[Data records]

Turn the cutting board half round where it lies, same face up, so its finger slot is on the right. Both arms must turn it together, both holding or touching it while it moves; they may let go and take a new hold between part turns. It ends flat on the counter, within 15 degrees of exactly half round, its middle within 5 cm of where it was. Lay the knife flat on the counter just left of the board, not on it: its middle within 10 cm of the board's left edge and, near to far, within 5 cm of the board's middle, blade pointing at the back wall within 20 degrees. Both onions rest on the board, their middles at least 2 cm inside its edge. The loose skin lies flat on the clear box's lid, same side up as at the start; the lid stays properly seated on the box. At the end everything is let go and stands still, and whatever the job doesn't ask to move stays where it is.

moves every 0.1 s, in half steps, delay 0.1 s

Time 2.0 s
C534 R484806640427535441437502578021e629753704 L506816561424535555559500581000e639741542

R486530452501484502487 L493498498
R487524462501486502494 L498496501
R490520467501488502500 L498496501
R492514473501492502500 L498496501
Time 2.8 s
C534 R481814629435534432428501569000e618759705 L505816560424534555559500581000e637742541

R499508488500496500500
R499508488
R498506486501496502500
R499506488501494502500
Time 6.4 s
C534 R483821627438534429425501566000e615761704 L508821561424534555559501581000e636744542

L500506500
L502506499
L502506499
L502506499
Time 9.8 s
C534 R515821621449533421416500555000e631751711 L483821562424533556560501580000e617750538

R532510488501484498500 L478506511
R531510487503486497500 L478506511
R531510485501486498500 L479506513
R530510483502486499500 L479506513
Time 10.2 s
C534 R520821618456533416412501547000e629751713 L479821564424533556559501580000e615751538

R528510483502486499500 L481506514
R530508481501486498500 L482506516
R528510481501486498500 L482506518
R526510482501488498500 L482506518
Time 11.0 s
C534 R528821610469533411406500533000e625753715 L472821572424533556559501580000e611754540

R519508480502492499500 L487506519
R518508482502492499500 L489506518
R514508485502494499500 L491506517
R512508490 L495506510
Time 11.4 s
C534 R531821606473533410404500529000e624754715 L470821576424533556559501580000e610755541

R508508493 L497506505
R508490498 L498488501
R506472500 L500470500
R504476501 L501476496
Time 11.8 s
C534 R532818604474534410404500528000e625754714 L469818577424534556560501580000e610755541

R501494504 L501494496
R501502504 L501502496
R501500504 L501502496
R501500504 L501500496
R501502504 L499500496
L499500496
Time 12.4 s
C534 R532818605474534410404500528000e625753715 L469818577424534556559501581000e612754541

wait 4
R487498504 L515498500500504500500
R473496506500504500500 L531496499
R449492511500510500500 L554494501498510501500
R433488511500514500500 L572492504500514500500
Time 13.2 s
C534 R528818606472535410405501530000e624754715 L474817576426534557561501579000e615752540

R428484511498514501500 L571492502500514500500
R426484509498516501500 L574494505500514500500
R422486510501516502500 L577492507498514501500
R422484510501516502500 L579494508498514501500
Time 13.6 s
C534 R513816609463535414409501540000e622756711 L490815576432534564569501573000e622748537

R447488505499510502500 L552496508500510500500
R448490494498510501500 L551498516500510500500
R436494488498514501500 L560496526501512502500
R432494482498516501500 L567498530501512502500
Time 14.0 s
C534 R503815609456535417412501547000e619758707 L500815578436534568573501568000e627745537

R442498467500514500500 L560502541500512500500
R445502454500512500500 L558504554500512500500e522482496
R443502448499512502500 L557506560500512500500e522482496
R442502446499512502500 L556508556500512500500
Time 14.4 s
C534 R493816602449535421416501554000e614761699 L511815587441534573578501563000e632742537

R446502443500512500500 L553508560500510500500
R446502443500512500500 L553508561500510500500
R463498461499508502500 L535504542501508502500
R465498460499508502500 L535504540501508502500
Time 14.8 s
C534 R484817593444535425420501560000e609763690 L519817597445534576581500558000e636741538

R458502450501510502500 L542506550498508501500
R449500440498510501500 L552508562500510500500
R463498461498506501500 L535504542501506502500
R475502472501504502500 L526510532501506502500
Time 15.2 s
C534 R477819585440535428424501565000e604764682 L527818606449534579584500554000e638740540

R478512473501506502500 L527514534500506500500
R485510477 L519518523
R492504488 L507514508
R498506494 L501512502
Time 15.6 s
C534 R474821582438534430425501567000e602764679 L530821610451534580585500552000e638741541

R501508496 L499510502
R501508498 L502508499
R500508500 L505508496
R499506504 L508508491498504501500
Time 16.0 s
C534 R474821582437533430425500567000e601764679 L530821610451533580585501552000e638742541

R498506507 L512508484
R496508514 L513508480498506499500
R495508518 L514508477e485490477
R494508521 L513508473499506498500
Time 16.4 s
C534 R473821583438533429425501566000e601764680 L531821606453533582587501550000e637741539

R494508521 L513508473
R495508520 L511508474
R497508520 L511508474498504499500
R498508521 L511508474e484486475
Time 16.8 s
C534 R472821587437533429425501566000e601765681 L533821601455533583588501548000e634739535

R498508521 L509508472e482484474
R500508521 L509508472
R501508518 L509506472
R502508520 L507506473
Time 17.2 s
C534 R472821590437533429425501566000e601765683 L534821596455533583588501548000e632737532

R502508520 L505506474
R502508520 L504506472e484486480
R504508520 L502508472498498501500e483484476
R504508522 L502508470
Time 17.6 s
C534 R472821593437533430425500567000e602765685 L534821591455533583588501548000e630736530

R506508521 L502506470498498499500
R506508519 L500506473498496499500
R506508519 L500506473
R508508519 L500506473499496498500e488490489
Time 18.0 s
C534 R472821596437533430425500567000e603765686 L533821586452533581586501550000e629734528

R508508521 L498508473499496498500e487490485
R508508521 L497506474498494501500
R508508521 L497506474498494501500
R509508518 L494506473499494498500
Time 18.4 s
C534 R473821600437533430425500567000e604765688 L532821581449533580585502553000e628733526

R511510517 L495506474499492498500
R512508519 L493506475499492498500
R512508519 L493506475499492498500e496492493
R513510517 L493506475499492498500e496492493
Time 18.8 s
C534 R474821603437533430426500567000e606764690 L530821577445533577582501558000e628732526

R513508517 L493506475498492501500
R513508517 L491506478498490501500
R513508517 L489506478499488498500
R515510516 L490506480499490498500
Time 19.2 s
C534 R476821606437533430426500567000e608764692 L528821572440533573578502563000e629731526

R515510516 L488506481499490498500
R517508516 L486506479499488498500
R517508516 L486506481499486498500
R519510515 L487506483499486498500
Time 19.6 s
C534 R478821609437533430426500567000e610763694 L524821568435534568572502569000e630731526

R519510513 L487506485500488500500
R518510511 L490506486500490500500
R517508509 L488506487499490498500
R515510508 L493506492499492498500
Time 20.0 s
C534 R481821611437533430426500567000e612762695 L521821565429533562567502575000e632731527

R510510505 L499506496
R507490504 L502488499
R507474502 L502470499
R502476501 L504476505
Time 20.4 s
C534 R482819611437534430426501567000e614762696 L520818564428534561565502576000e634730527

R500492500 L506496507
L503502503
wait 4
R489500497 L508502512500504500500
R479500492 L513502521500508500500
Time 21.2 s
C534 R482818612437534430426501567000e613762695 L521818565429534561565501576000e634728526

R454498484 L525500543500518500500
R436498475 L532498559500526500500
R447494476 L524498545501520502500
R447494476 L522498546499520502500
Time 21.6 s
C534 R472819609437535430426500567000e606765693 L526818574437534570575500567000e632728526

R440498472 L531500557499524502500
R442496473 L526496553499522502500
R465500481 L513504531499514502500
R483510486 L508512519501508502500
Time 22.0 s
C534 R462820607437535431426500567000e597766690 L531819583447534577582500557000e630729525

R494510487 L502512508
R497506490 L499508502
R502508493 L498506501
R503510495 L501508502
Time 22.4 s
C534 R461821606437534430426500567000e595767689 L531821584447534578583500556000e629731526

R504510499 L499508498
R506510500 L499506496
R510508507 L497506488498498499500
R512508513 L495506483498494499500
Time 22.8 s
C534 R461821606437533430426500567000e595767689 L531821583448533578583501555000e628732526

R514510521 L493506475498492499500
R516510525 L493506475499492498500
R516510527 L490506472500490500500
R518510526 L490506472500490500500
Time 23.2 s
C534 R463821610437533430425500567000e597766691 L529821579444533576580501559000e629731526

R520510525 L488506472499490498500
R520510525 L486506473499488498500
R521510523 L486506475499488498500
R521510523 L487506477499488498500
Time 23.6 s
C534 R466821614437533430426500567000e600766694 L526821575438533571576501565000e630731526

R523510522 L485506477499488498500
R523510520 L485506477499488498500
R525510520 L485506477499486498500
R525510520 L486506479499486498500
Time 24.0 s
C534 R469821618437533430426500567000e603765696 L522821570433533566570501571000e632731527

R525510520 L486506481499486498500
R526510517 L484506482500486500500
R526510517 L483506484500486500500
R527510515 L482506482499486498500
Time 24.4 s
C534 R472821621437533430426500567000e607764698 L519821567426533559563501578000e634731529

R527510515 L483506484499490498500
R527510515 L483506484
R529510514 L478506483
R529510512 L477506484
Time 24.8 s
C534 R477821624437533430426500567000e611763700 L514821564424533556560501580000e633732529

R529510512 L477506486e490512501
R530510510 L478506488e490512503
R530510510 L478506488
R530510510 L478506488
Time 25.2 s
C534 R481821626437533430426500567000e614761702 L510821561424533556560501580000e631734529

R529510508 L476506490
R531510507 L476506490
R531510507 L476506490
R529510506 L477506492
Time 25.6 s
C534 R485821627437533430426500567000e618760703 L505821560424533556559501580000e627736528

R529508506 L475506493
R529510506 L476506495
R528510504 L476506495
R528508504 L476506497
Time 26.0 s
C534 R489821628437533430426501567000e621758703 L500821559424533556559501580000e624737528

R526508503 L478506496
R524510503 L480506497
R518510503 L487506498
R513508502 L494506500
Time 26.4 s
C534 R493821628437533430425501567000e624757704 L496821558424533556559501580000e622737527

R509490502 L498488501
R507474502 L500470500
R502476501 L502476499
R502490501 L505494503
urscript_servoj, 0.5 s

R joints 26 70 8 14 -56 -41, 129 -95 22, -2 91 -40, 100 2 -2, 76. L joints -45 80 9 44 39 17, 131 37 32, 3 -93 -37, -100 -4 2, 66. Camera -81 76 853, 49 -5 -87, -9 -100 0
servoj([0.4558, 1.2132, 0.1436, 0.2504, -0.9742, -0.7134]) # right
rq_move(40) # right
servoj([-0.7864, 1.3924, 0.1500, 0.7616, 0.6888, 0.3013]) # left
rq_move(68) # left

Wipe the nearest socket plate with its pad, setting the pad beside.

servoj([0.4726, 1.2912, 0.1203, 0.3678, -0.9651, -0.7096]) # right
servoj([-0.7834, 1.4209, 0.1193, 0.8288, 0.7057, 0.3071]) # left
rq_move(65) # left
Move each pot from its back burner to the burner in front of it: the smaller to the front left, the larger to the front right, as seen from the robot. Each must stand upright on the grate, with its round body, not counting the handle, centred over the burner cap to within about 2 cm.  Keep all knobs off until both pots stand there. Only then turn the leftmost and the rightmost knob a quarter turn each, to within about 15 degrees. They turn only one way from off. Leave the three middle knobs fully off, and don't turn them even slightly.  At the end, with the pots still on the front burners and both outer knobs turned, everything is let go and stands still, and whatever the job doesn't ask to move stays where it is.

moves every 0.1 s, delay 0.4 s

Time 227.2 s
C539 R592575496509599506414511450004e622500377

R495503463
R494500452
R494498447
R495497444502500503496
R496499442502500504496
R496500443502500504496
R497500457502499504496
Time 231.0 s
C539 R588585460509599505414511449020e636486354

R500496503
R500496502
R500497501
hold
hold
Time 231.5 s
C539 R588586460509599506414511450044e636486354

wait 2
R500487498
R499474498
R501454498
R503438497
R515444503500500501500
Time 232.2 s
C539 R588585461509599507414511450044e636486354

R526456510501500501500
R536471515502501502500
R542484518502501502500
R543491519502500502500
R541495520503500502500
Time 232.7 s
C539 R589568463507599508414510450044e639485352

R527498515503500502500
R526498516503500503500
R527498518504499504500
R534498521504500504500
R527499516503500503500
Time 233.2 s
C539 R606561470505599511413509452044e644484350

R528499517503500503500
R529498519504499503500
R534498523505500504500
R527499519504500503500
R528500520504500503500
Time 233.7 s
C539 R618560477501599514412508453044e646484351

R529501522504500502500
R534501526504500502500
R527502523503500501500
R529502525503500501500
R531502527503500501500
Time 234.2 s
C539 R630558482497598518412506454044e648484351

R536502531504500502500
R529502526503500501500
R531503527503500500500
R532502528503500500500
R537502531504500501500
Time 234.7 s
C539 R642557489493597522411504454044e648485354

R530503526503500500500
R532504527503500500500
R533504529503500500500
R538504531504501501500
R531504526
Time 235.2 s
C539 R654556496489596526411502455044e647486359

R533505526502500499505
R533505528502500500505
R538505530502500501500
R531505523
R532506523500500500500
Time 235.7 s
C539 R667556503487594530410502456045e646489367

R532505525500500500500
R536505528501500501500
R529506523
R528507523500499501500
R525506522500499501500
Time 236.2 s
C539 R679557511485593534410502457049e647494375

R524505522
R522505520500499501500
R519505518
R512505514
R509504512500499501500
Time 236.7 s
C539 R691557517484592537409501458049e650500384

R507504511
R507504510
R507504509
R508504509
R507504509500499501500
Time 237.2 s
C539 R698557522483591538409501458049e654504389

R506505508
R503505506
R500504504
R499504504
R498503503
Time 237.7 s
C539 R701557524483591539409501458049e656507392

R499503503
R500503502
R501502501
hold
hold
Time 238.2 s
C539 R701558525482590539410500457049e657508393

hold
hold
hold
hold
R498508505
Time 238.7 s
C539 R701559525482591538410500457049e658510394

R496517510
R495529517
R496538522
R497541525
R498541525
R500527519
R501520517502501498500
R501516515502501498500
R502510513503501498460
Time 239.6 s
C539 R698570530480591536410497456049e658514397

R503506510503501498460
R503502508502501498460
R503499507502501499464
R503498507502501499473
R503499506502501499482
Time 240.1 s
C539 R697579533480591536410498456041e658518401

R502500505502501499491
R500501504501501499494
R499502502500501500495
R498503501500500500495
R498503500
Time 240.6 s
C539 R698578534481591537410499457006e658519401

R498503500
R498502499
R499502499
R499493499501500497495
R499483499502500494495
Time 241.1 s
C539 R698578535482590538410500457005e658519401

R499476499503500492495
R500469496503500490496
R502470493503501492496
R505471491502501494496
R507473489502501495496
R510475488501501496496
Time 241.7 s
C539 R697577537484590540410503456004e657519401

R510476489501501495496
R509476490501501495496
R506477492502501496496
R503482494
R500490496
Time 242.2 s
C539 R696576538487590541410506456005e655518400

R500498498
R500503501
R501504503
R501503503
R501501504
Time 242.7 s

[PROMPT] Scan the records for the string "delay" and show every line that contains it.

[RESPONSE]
moves every 0.1 s, in half steps, delay 0.1 s
moves every 0.1 s, delay 0.4 s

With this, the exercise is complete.